Publisher: Routledge
ISBN: 0429769180
Category : History
Languages : en
Pages : 216
Book Description
This book looks at how the workplace was transformed through a greater awareness of the roles that germs played in English working lives from c.1880 to 1945. Cutting across a diverse array of occupational settings – such as the domestic kitchen, the milking shed, the factory, and the Post Office – it offers new perspectives on the history of the germ sciences. It brings to light the ways in which germ scientists sought to transform English working lives through new types of technical and educational interventions that sought to both eradicate and instrumentalise germs. It then asks how we can measure and judge the success of such interventions by tracing how workers responded to the potential applications of the germ sciences through their participation in friendly societies, trade unions, colleges, and volunteer organisations. Throughout the book, close attention is paid to reconstructing vernacular traditions of working with invisible life in order to better understand both the successes and failures of the germ sciences to transform the working practices and material conditions of different workplaces. The result is a more diverse history of the peoples, politics, and practices that went into shaping the germ sciences in late nineteenth- and early twentieth-century England.

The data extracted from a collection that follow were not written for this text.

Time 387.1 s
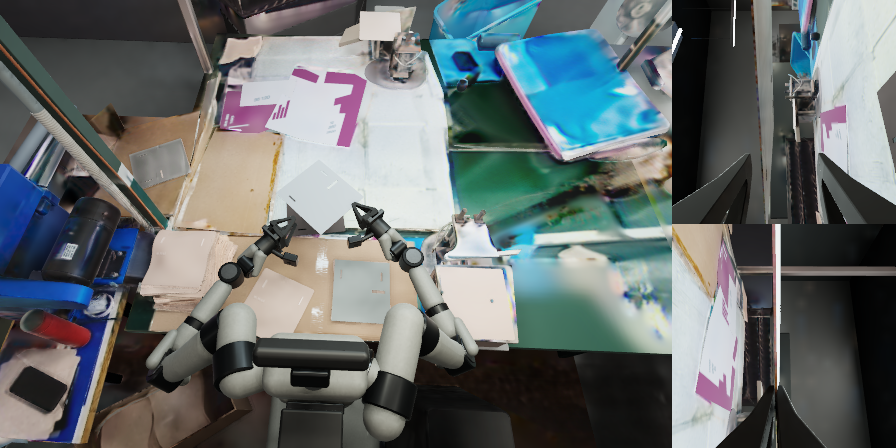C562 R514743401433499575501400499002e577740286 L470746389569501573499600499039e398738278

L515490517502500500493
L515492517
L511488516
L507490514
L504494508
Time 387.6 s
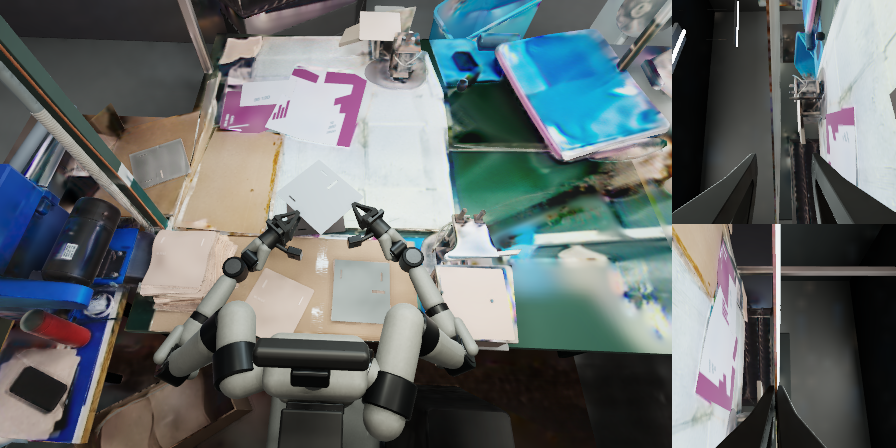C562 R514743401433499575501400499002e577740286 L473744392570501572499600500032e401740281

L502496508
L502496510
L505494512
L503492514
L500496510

The Union Postal Clerk & the Postal Transport Journal
Post-traumatic Epilepsy
Author: Marco Mula
Publisher: Cambridge University Press
ISBN: 1108494226
Category : Medical
Languages : en
Pages : 201
Book Description
A comprehensive overview of post-traumatic epilepsy and its management, long-term consequences, and the rehabilitation needs of patients. Covering the neurobiology, epidemiology, and the neuropsychiatric aspects of traumatic brain injuries, special populations such as paediatric patients and athletes with concussive injuries are also discussed.
Publisher: Cambridge University Press
ISBN: 1108494226
Category : Medical
Languages : en
Pages : 201
Book Description
A comprehensive overview of post-traumatic epilepsy and its management, long-term consequences, and the rehabilitation needs of patients. Covering the neurobiology, epidemiology, and the neuropsychiatric aspects of traumatic brain injuries, special populations such as paediatric patients and athletes with concussive injuries are also discussed.
The British Post Office from Its Beginnings to the End of 1925
Author: Chapman Frederick Dendy Marshall
Publisher:
ISBN:
Category : Postage-stamps
Languages : en
Pages : 446
Book Description
Postal history, postage stamps, John Palmer, Rowland Hill, William Mulready.
Publisher:
ISBN:
Category : Postage-stamps
Languages : en
Pages : 446
Book Description
Postal history, postage stamps, John Palmer, Rowland Hill, William Mulready.